Matplotlib会把导入的图像设定为[0, 1]范围的RGB格式,所以需要做一些转换。
In [5]:
# load the mean ImageNet image (as distributed with Caffe) for subtraction
mu = np.load(caffe_root + 'python/caffe/imagenet/ilsvrc_2012_mean.npy')
mu = mu.mean(1).mean(1) # average over pixels to obtain the mean (BGR) pixel values
print 'mean-subtracted values:', zip('BGR', mu)
# create transformer for the input called 'data'
transformer = caffe.io.Transformer({'data': net.blobs['data'].data.shape})
transformer.set_transpose('data', (2,0,1)) # move image channels to outermost dimension
transformer.set_mean('data', mu) # subtract the dataset-mean value in each channel
transformer.set_raw_scale('data', 255) # rescale from [0, 1] to [0, 255]
transformer.set_channel_swap('data', (2,1,0)) # swap channels from RGB to BGR
Out:
mean-subtracted values: [('B', 104.0069879317889), ('G', 116.66876761696767), ('R', 122.6789143406786)]
3.3 CPU分类
(1)设置batch size为50
In [6]:
# set the size of the input (we can skip this if we're happy
# with the default; we can also change it later, e.g., for different batch sizes)
net.blobs['data'].reshape(50, # batch size
3, # 3-channel (BGR) images
227, 227) # image size is 227x227
(2)导入图像,执行预处理
In [7]:
image = caffe.io.load_image(caffe_root + 'examples/images/cat.jpg')
transformed_image = transformer.preprocess('data', image)
plt.imshow(image)
Out:
(3)执行分类
In [8]:
# copy the image data into the memory allocated for the net
net.blobs['data'].data[...] = transformed_image
### perform classification
output = net.forward()
output_prob = output['prob'][0] # the output probability vector for the first image in the batch
print 'predicted class is:', output_prob.argmax()
Out:
predicted class is: 281
(4)网络给出了一个概率向量,最可能的类别是编号281的类。
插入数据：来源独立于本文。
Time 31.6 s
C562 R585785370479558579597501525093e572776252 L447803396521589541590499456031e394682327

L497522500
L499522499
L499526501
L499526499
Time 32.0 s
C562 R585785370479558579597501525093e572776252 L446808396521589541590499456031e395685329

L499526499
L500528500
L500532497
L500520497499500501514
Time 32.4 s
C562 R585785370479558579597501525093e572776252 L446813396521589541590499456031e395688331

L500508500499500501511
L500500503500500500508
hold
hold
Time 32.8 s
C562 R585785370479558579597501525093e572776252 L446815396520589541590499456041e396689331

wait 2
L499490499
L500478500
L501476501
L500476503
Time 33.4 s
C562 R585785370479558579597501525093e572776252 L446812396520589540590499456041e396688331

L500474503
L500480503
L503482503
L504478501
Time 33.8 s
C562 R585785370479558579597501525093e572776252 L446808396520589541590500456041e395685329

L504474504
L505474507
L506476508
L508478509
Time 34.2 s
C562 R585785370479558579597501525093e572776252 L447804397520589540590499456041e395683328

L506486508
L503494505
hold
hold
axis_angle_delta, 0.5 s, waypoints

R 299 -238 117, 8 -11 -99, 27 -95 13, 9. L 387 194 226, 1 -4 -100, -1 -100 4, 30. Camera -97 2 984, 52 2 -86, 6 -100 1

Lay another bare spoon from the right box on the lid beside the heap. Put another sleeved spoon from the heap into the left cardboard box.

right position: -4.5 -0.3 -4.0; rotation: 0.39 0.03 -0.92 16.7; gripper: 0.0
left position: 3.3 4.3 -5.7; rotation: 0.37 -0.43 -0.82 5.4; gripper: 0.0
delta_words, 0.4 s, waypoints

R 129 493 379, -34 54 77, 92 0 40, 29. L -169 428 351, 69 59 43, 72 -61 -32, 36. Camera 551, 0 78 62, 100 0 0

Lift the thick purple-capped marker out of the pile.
我们需要找到Image的类别标签。下面的程序是检验有没有sysset_words.txt文件,如果没有则使用脚本从网上下载。由于脚本本来是在Linux shell中运行的,在Windows命令行中执行报错,所以我是先使用别的方法下载了这个文件,放到了该对应的路径下。你可以使用win10自带的Linux内核系统运行shell命令来下载,也可以从网上搜索这个文件。
In [9]:
# load ImageNet labels
labels_file = caffe_root + 'data\\ilsvrc12\\synset_words.txt'
if not os.path.exists(labels_file):
get_ipython().system(u'F:\Projects\caffe\data\ilsvrc12\get_ilsvrc_aux.sh')
labels = np.loadtxt(labels_file, str, delimiter='\t')
print 'output label:', labels[output_prob.argmax()]Out:
output label: n02123045 tabby, tabby cat
(5)查看全部分类结果列表
In [10]:
# sort top five predictions from softmax output
top_inds = output_prob.argsort()[::-1][:5] # reverse sort and take five largest items
print 'probabilities and labels:'
zip(output_prob[top_inds], labels[top_inds])
Out:
probabilities and labels:
[(0.31244686, 'n02123045 tabby, tabby cat'),
(0.23796991, 'n02123159 tiger cat'),
(0.12387832, 'n02124075 Egyptian cat'),
(0.10075155, 'n02119022 red fox, Vulpes vulpes'),
(0.070957169, 'n02127052 lynx, catamount')]
3.4 使用GPU模式
(1)先看下CPU模式下分类时间
In [11]:
get_ipython().magic(u'timeit net.forward()')
Out:
1 loop, best of 3: 929 ms per loop
(2)改到GPU模式下看分类时间
In [12]:
caffe.set_device(0) # if we have multiple GPUs, pick the first one
caffe.set_mode_gpu()
net.forward() # run once before timing to set up memory
get_ipython().magic(u'timeit net.forward()')Out:
10 loops, best of 3: 51.9 ms per loop
3.5 检查中间输出
网络并非是一个黑盒,让我们看看中间的参数信息。
In [13]:
# for each layer, show the output shape
for layer_name, blob in net.blobs.iteritems():
print layer_name + '\t' + str(blob.data.shape)Out:
data(50L, 3L, 227L, 227L)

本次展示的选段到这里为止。